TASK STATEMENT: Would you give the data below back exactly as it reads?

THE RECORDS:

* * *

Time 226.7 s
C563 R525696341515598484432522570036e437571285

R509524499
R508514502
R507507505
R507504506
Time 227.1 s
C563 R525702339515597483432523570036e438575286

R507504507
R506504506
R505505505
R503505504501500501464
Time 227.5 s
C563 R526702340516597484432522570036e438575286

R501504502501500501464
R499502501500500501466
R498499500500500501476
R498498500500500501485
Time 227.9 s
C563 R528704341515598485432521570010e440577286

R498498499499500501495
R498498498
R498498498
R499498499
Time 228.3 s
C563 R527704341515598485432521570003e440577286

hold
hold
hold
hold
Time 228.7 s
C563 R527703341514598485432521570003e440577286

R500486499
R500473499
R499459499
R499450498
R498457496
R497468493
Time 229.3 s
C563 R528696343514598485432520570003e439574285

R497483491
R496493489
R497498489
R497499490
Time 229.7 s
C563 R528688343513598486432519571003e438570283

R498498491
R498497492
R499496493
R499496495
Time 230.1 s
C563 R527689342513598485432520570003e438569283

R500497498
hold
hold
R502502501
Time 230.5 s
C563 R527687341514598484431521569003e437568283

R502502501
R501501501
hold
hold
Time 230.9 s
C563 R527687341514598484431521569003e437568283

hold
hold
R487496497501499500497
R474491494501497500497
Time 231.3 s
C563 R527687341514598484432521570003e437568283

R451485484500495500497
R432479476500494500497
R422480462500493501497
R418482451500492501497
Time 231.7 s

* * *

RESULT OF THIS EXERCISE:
Time 226.7 s
C563 R525696341515598484432522570036e437571285

R509524499
R508514502
R507507505
R507504506
Time 227.1 s
C563 R525702339515597483432523570036e438575286

R507504507
R506504506
R505505505
R503505504501500501464
Time 227.5 s
C563 R526702340516597484432522570036e438575286

R501504502501500501464
R499502501500500501466
R498499500500500501476
R498498500500500501485
Time 227.9 s
C563 R528704341515598485432521570010e440577286

R498498499499500501495
R498498498
R498498498
R499498499
Time 228.3 s
C563 R527704341515598485432521570003e440577286

hold
hold
hold
hold
Time 228.7 s
C563 R527703341514598485432521570003e440577286

R500486499
R500473499
R499459499
R499450498
R498457496
R497468493
Time 229.3 s
C563 R528696343514598485432520570003e439574285

R497483491
R496493489
R497498489
R497499490
Time 229.7 s
C563 R528688343513598486432519571003e438570283

R498498491
R498497492
R499496493
R499496495
Time 230.1 s
C563 R527689342513598485432520570003e438569283

R500497498
hold
hold
R502502501
Time 230.5 s
C563 R527687341514598484431521569003e437568283

R502502501
R501501501
hold
hold
Time 230.9 s
C563 R527687341514598484431521569003e437568283

hold
hold
R487496497501499500497
R474491494501497500497
Time 231.3 s
C563 R527687341514598484432521570003e437568283

R451485484500495500497
R432479476500494500497
R422480462500493501497
R418482451500492501497
Time 231.7 s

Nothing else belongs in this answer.